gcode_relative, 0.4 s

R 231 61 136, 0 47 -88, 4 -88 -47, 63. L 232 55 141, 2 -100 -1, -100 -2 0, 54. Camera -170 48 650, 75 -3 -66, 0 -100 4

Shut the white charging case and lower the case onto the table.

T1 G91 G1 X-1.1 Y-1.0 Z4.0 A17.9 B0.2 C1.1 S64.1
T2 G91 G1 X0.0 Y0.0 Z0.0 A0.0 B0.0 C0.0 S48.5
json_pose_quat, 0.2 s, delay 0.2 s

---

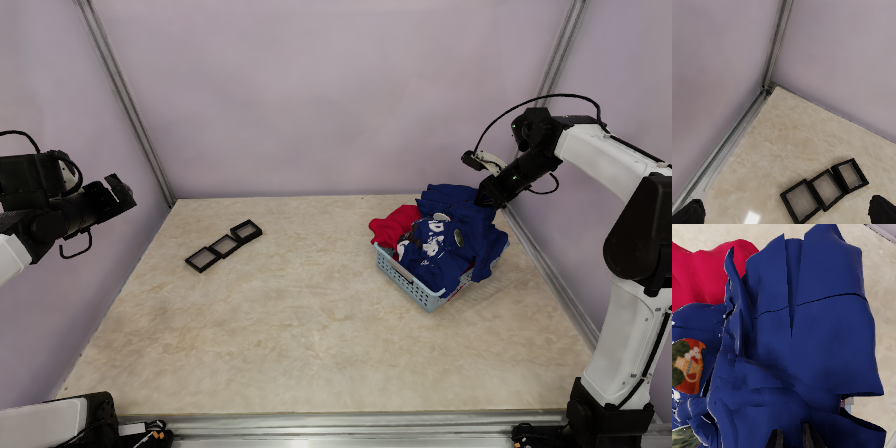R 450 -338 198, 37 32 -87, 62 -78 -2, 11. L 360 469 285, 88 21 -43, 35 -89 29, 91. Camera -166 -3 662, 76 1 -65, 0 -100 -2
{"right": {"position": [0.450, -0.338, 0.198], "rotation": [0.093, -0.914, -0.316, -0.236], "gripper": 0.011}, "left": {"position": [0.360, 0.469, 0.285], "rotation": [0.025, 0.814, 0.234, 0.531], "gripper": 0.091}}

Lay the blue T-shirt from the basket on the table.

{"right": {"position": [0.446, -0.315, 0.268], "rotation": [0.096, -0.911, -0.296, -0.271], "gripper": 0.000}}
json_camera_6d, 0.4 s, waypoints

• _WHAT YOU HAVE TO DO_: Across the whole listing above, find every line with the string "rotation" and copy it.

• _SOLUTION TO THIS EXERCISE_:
{"right": {"position": [0.450, -0.338, 0.198], "rotation": [0.093, -0.914, -0.316, -0.236], "gripper": 0.011}, "left": {"position": [0.360, 0.469, 0.285], "rotation": [0.025, 0.814, 0.234, 0.531], "gripper": 0.091}}
{"right": {"position": [0.446, -0.315, 0.268], "rotation": [0.096, -0.911, -0.296, -0.271], "gripper": 0.000}}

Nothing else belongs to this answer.